$\lim_\limits{\sigma_A, \sigma_B \to \infty }e^{-\sigma_A-\sigma_B} \sum_{k=0}^{\infty} \frac{{\sigma_A}^k}{k!}\cdot\frac{{\sigma_B}^k}{k!}$

Question

I am currently writing my Bachelor thesis in economics and for one proof idea I would need to compute this limit (if it exists). I am not sure how to approach this due to the double limit.

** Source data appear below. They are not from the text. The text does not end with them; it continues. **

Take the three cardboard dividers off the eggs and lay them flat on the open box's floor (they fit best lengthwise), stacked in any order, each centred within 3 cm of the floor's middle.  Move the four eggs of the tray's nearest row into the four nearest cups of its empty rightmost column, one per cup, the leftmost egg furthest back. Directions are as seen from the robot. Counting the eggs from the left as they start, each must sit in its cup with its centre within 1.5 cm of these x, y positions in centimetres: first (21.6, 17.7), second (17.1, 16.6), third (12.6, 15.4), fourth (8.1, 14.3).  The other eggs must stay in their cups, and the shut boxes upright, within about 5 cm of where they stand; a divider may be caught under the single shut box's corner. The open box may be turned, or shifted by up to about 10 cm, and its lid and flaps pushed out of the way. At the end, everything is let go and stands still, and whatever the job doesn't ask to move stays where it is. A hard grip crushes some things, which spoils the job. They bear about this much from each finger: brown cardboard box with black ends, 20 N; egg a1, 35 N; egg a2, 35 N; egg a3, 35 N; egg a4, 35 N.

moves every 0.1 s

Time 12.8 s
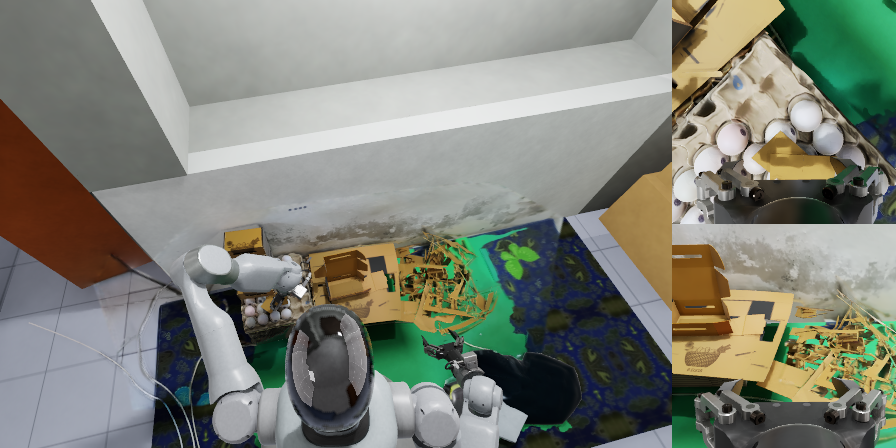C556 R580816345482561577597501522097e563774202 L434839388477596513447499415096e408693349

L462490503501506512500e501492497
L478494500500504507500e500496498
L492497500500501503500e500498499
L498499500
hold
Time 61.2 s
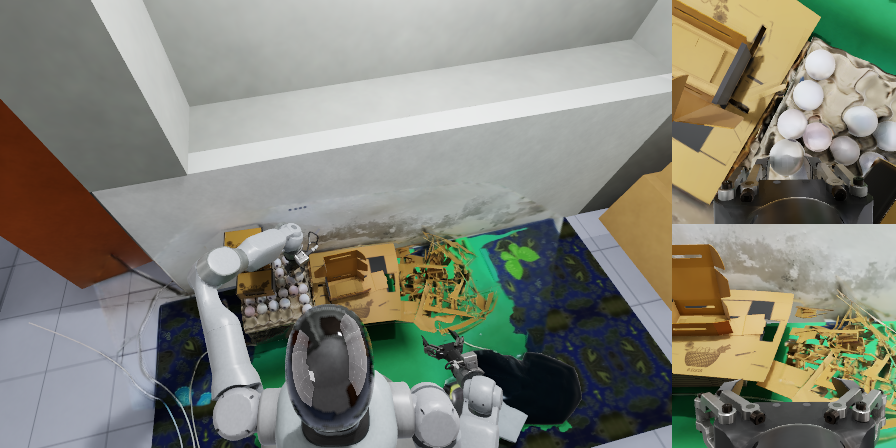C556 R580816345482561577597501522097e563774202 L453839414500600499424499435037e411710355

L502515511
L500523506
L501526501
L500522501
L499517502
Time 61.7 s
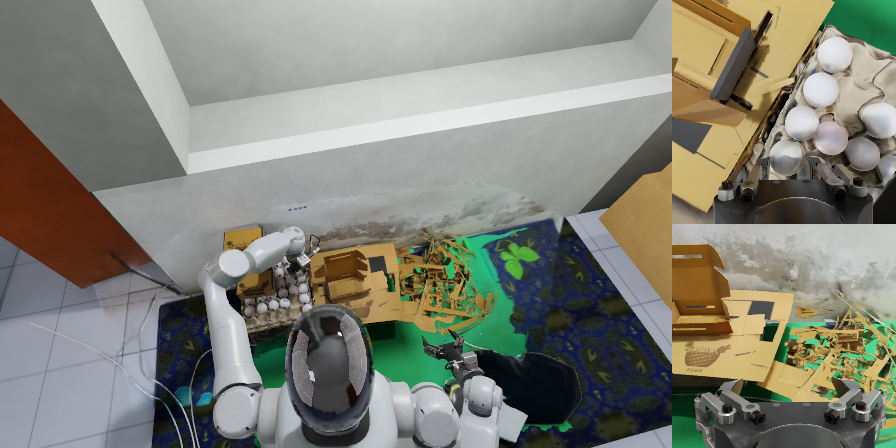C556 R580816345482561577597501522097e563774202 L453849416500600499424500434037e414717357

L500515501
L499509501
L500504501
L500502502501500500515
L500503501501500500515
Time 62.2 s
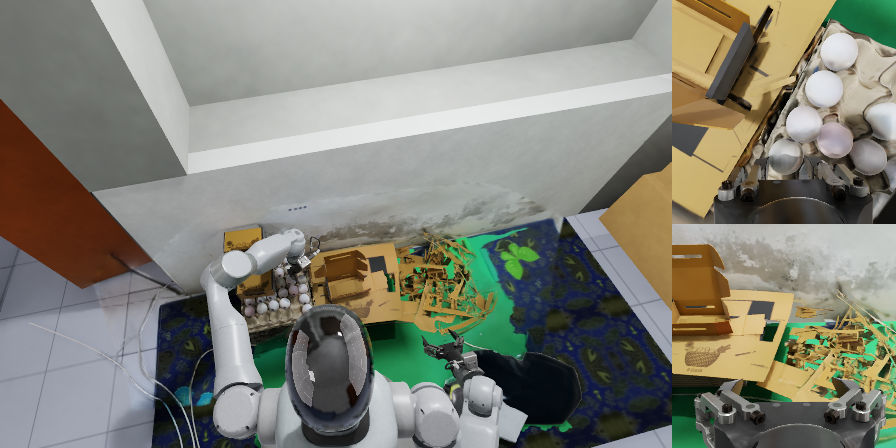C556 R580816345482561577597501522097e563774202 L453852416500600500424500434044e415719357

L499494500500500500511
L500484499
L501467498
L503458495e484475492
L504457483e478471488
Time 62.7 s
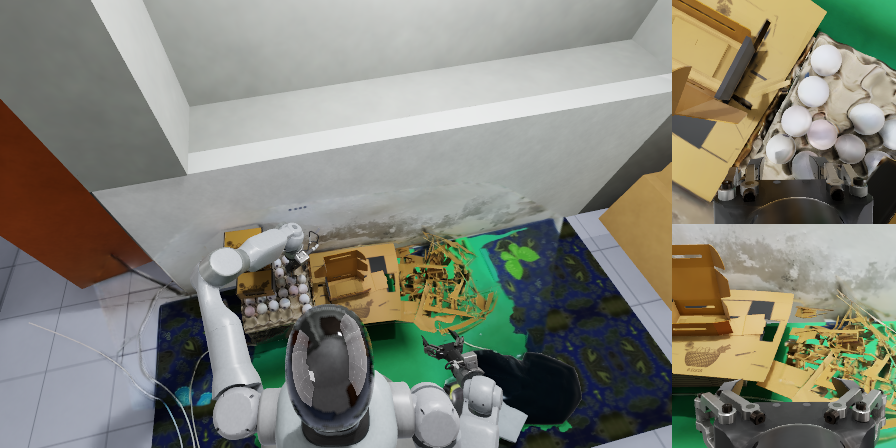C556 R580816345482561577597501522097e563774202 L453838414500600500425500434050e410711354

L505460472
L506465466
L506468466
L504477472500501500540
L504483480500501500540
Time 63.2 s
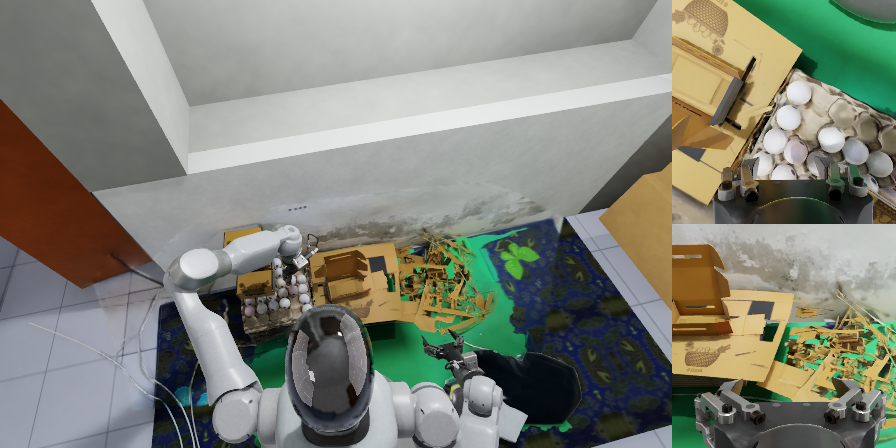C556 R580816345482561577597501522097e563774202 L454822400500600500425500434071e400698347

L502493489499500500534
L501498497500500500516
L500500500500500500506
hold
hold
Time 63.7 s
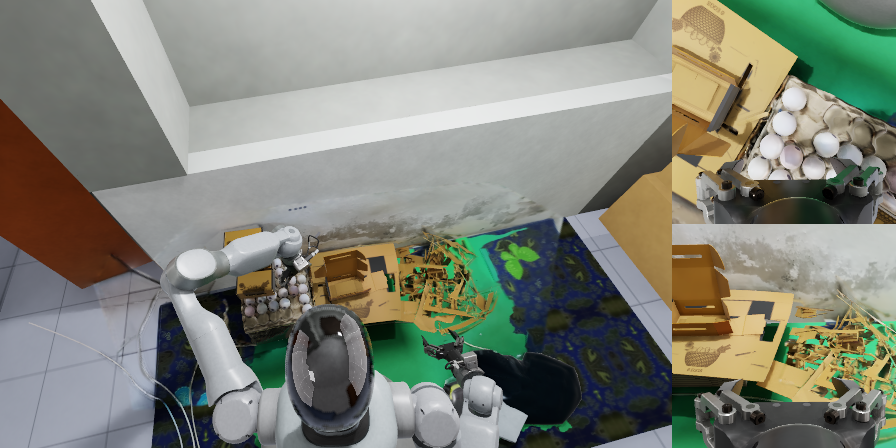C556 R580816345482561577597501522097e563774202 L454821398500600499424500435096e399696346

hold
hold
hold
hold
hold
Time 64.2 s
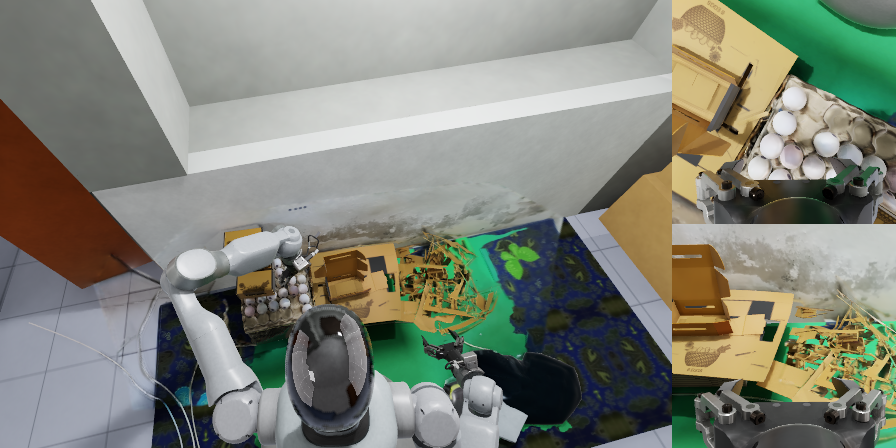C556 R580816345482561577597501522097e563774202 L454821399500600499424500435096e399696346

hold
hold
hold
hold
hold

Clearly, the limit of every summand for finite k is zero but that doesn't really help, does it? (EDIT: if you put the exponential term in the sum, that is.) Adding up zeros infinitely often doesn't imply the sum is zero, right?

Thanks in advance, rm

Answer 1

The limit is zero.

Stream Lined Proof Fix $m \geq 1$, then splitting the summation: \begin{align} 0&\leq e^{-\sigma_A-\sigma_B} \sum_{n=0}^{m-1} \frac{(\sigma_A\sigma_B)^n}{(n!)^2} + e^{-\sigma_A-\sigma_B} \sum_{n=m}^{\infty} \frac{(\sigma_A\sigma_B)^n}{(n!)^2}\\ % &<m \frac{(\sigma_A\sigma_B)^{m-1}}{e^{\sigma_A+\sigma_B}} + e^{-\sigma_A-\sigma_B}\sum_{n=m}^{\infty} \underbrace{\binom{2n}{n}}_{< \,4^n/\sqrt{3n+1}}\frac{(\sigma_A\sigma_B)^n}{(2n)!}\\ % &< m \frac{(\sigma_A\sigma_B)^{m-1}}{e^{\sigma_A+\sigma_B}} + e^{-\sigma_A-\sigma_B}\frac{1}{\sqrt{3m+1}} \sum_{n=0}^{\infty} \frac{(\sqrt{4\sigma_A\sigma_B})^{2n}}{(2n)!}\\ % &= m \frac{(\sigma_A\sigma_B)^{m-1}}{e^{\sigma_A+\sigma_B}} + e^{-\sigma_A-\sigma_B}\frac{1}{\sqrt{3m+1}} \cosh(\sqrt{4\sigma_A\sigma_B})\\ % &< m \frac{(\sigma_A\sigma_B)^{m-1}}{e^{\sigma_A+\sigma_B}} + e^{-\sigma_A-\sigma_B} \frac{1}{\sqrt{3m+1}}e^{\sqrt{4\sigma_A\sigma_B}}\\ % &= m \frac{(\sigma_A\sigma_B)^{m-1}}{e^{\sigma_A+\sigma_B}} + \frac{1}{\sqrt{3m+1}} e^{-(\sqrt{\sigma_A}-\sqrt{\sigma_B})^2}\\ % &< m \underbrace{\frac{(\sigma_A+\sigma_B)^{m-1}}{2^{m-1}e^{\sigma_A+\sigma_B}}}_{\text{$\to 0$ as $\sigma_1,\sigma_2 \to \infty$}} + \frac{1}{\sqrt{3m+1}} \end{align} then let $m\to \infty$ and the right hand side approaches $0$.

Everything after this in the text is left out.